Activity Rows vs Workflow Timeline

AgentID intentionally keeps prompt/guard telemetry inspectable as its own row, even when that prompt is part of a larger workflow.

For an agent run, expect two complementary views:

  • a standalone prompt/guard row with View Details and View Prompt
  • a workflow summary row with Open Workflow and the grouped step timeline

Use workflow_run_id / workflowRunId to group tool calls, delivery events, inbox events, workflow lifecycle rows, guard checks, and LLM calls. Do not reuse one client_event_id for the whole workflow; each event should keep its own idempotency key.
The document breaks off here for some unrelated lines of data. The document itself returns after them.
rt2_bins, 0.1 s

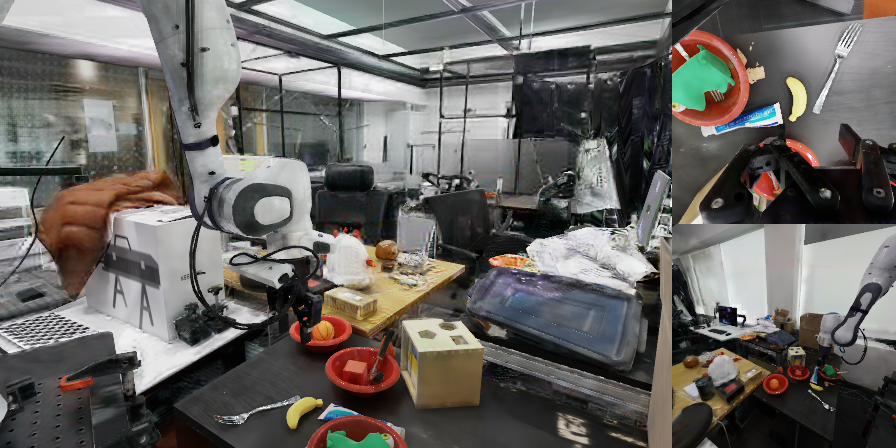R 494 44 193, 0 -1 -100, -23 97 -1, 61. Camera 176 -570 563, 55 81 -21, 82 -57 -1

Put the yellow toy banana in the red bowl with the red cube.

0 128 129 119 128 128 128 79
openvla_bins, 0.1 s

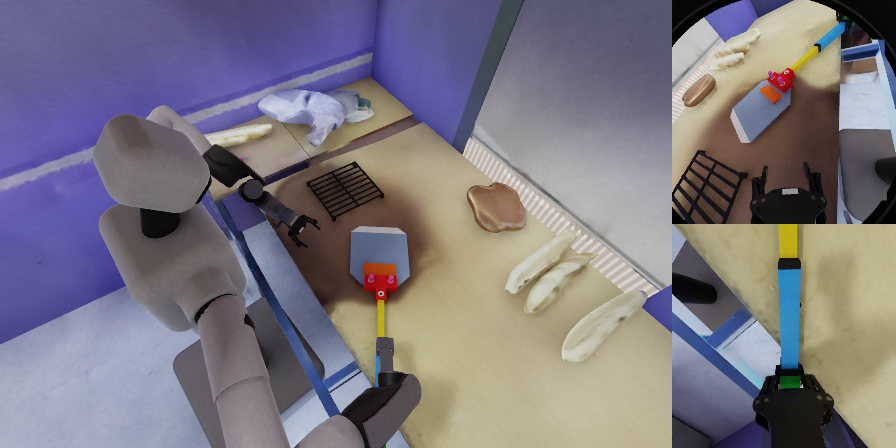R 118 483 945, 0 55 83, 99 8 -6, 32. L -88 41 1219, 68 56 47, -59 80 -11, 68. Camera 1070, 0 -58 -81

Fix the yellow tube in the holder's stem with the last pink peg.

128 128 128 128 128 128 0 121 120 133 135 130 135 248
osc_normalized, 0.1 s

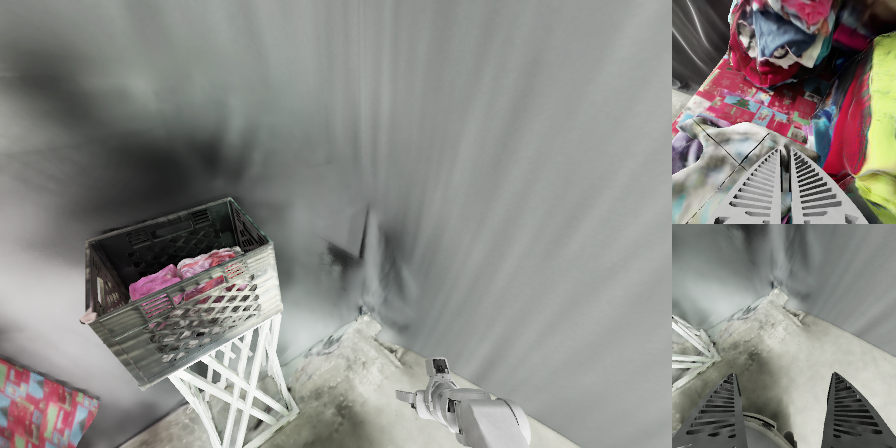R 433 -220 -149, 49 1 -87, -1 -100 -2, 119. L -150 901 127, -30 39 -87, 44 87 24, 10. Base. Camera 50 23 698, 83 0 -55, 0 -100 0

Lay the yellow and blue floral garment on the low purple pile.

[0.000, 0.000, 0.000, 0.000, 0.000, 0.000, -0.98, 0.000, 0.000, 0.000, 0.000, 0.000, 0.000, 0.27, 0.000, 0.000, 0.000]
Non-LLM workflow/tool/delivery rows should show Model: Not applicable and should not be spend-bearing unless model/cost fields are explicitly present.

Supported Automatic Wrapper Surfaces

Current supported official wrapper surfaces:

  • Node.js / TypeScript SDK (agentid-sdk): wrapOpenAI(...).chat.completions.create(...)
  • Python SDK: wrap_openai(...).chat.completions.create(...)
  • Vercel AI SDK wrapper: generateText() / streamText() with withAgentId(...) wrapped models

Current unsupported surfaces unless you add your own integration:

  • responses.create
  • Assistants API
  • arbitrary custom provider methods
  • app-local helper functions that never call agent.log()

The unsupported list still applies across JS, Python, and Vercel AI SDK flows unless you add an explicit integration path.

Enterprise Rollout Rule

The main rollout risk is usually not classifier quality. It is integration coverage.

If any production path still sends prompt or chat history through an unsupported provider surface, raw OpenAI client, custom fetch, or app-local helper outside a supported wrapper, AgentID does not automatically protect that path.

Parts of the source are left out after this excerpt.